Saat masuk perguruan tinggi pun mereka tetap masuk jurusan yang sama, Sungguh tak terpisahkan. Kehadiran Ghaf saat main ke rumah Ray disambut baik oleh orang tua Ray. Begitu juga kalau Ray main ke rumah Ghaf ia disambut dengan tangan terbuka. Semua baik-baik saja. Sampai suatu ketika.....Mama Ghaf yang baru pulang dari bepergian ada perlu dengan Ghaf.Seperti biasa ia langsung ke kamar putranya itu dan membuka pintu tanpa mengetuk. Seketika ia terpaku di tempatnya. Tubuhnya menggigil melihat apa yang dilakukan Ghaf dengan Ray di atas ranjang tanpa sehelai pakaianpun ! Hanya istighfar yang keluar dari mulut. Sesaat setelah rasa terkejutnya hilang, ia berteriak sekuatnya.

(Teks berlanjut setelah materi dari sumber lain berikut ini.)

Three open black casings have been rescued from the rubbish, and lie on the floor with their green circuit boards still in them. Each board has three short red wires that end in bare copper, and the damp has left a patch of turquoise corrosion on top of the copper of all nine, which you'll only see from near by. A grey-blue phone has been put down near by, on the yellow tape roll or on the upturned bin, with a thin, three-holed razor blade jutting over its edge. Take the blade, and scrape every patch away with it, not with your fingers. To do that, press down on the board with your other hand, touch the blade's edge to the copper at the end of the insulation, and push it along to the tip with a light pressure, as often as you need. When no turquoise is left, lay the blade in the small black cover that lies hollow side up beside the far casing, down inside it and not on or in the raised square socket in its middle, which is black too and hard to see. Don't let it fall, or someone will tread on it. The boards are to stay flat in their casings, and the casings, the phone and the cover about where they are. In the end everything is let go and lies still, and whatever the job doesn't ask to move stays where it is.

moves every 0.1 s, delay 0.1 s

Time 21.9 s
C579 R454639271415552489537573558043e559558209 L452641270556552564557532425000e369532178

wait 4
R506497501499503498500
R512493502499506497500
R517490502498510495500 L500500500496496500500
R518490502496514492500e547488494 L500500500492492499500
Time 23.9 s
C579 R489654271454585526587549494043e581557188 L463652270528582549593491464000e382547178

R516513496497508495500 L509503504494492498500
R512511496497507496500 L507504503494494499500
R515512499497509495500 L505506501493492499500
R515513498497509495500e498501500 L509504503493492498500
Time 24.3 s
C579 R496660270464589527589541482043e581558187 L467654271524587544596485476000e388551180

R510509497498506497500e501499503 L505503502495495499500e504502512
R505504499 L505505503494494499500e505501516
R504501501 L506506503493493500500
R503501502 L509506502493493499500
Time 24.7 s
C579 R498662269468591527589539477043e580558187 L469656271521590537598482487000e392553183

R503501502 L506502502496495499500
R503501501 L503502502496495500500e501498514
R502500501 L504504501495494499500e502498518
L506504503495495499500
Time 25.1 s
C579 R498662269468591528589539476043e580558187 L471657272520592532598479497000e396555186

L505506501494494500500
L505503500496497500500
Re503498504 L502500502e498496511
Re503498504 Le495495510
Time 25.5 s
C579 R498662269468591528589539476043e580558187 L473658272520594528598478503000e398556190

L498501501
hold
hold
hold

“ Biadab kalian ! Apa yang kalian lakukan ? Ini sangat ....sangat terkutuk. Ya Tuhan... ! Ya Tuhan ...“ Tubuh wanita itu ambruk tak sadar diri di lantai.
Keputusan segera diambil oleh kedua orang tua mereka. Ray di kirim ke luar negeri tinggal bersama kerabatnya di sana. Luar negeri mana, Ghaf tidak diberi tahu. Dan Ghaf sendiri dibawa pindah ke kota Padang. Mamanya sampai bela-belain meninggalkan Papa Ghaf di Bandung sendirian demi menemani putra tunggalnya itu tinggal di Kota Padang. Hubungan komunikasi Ghaf dan Ray diputus. Orang tua mereka mengambil ponsel anaknya masing-masing dan menggantinya dengan ponsel baru dan nomor baru. Begitulah ceritanya mengapa Ghaf ada di kota ini sekarang. Luka hatinya membuat ia semakin tertutup pada orang lain. Kecuali pada Kenanga.